Understanding DOA structures and their impact
Structure refers to the scope of decision-making authority and where policies sit within an organization. A majority of the organizations that we surveyed (59%) use a centralized DOA structure, which means that decision-making authority is concentrated at the top levels of the organization (such as with senior executives or a specific governing body).
About a fifth of respondents (21%) favor decentralized models, which distribute decision making power across different levels of an organization. For example, in this type of model, lower- and mid-level managers or regional leaders have the autonomy to make decisions within their scope of responsibility. Another fifth (20%) take a balanced approach that integrates elements of both centralized and decentralized structures.
The structure that an organization uses for its DOA policy is often a product of factors like the organization’s size, business strategy, and industry. For example, organizations in highly regulated industries like healthcare may need to use a centralized structure to comply with HIPAA regulations or other compliance requirements. Each type of structure has unique advantages and disadvantages, as shown in the chart below.
Common pitfalls in DOA execution
More than two-thirds of respondents (71%) told us that their organization’s DOA policy is effective. While it’s encouraging to see widespread effectiveness, it’s also the case that almost a third of surveyed organizations (29%) do not have an effective policy. What’s holding these organizations back?
Some of the most common pitfalls we discovered are:
- Trust and control issues (45% of respondents)
- Inconsistent follow-up (41%)
- Lack of clear communication (40%)
- Overloading employees (38%)
- Insufficient training (33%)
Two of the most concerning challenges are the prevalence of trust and control issues and a lack of clear communication. These are exactly the types of challenges a DOA policy is designed to address. Without clear communication and a foundation of trust, even the best-crafted policy will fail to achieve its purpose.
The CFO’s role
Carry out the five practices below to make DOA policy more effective, avoid some of the most common challenges and ensure alignment with the business.
- Define and document clear roles and decision-making limits. We found that creating clear policies and procedures is the most common way that organizations ensure compliance with DOA policy (65% of respondents). Establish well-documented policies that outline who has decision making authority, under what circumstances, and within what limits. Transparency helps to alleviate uncertainty and build trust.

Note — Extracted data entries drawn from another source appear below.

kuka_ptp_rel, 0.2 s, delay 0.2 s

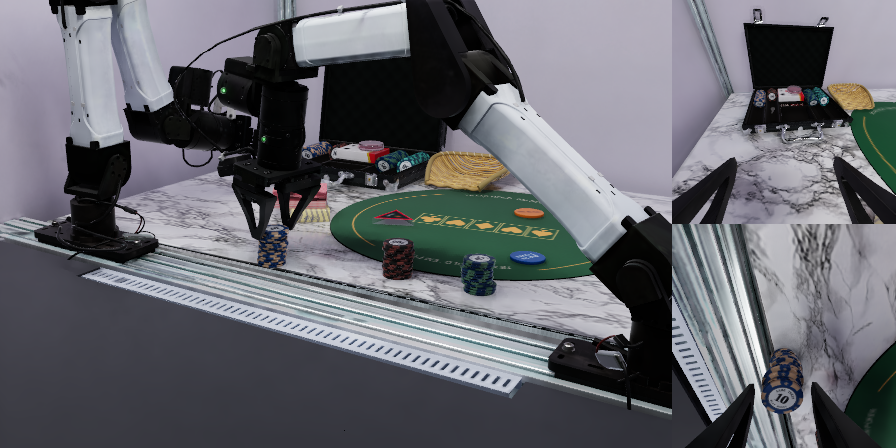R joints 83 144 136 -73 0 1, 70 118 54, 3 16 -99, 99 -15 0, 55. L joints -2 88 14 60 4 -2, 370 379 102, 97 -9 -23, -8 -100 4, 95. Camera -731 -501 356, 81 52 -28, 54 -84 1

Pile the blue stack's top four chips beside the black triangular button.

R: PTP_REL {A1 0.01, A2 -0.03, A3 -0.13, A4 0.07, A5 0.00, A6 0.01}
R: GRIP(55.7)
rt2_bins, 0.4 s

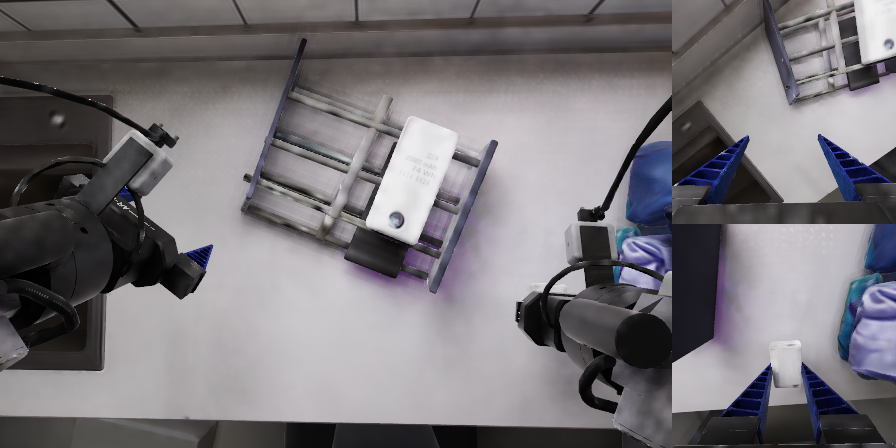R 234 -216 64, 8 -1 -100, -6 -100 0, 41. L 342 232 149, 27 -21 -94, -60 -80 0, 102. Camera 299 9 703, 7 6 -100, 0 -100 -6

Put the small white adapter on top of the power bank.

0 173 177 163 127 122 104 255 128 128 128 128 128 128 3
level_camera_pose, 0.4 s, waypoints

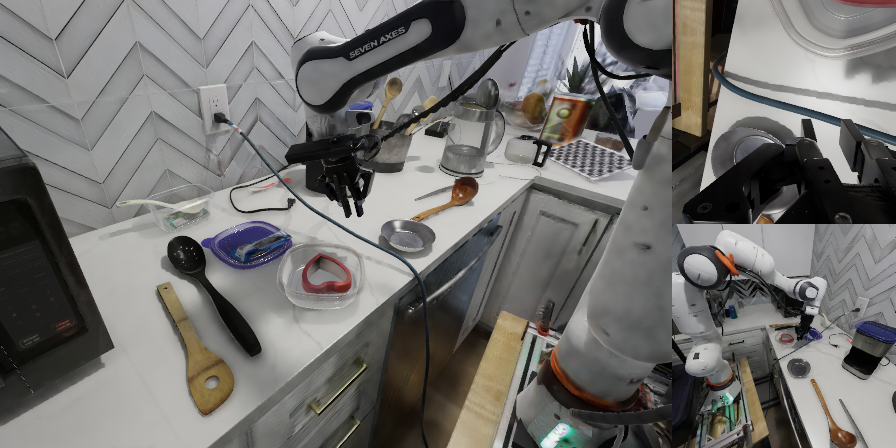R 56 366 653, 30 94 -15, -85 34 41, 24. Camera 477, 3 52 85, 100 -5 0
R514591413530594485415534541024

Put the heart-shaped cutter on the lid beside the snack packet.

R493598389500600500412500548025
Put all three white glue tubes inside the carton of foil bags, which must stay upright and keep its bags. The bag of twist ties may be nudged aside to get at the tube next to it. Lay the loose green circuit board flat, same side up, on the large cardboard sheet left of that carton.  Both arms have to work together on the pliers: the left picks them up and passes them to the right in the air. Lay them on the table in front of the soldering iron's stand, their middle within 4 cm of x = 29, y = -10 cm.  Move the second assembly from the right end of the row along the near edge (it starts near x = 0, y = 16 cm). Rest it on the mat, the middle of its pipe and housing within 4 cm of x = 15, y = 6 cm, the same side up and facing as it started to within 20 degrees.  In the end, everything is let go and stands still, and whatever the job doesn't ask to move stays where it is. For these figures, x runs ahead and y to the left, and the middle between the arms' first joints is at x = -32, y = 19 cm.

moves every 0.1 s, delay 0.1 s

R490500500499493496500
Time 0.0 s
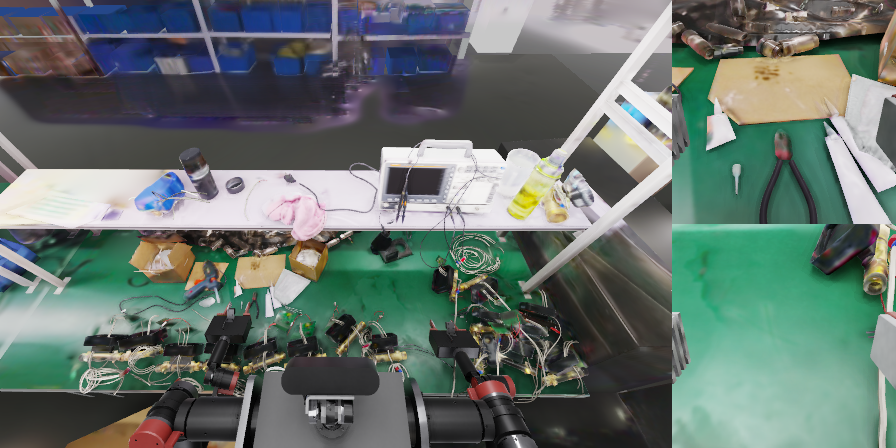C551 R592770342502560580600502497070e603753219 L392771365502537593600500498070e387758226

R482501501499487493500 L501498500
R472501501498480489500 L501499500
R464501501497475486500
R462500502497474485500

- Enlist senior management as key stakeholders to ensure that the policy is supported and reinforced from the top down. Respondents who carry out this practice were significantly more likely to say that their DOA policy is somewhat or very effective compared to those who do not involve senior management (75% versus 59%).
- Leverage technology for compliance and transparency. Nearly three-fourths of respondents use technology like ERPs and human resource management systems for tracking and monitoring. Many tools available today help to ensure compliance by automatically flagging and stopping any transactions that fall outside of DOA policy.
- Partner with your HR or learning function to provide training on DOA policy, roles and responsibilities. Training helps to foster a culture of trust and accountability. When employees clearly understand the role they play in DOA policy, they can make decisions with greater confidence. Leaders can also more easily trust that employees are using authority in a responsible way that conforms to policy.
- Regularly review and adapt DOA policy. Reviewing and adjusting your policy regularly (at least semi-annually) helps ensure that it remains aligned with organizational needs and priorities. Fewer than half of respondents said they review semi-annually (41%), while more than a third (37%) carry out reviews on an ad-hoc basis (i.e., as needed). This increases the risk that policy will become out of date and grow ineffective over time.
Effective DOA policy drives better performance
When you play an active role as a finance leader in shaping DOA policy, that policy is ultimately more effective for you and your organization. Finance leaders told us that effective DOA policy, in turn, leads to benefits such as:
- Better decision making (67% of respondents)
- Increased productivity (62%)
- Higher organizational agility (53%)
- Reduction in bottlenecks (49%)
- Reduction in overlaps/conflicts in responsibilities (41%)
The practices described above will help you to achieve benefits like these while building a culture rooted in trust and accountability.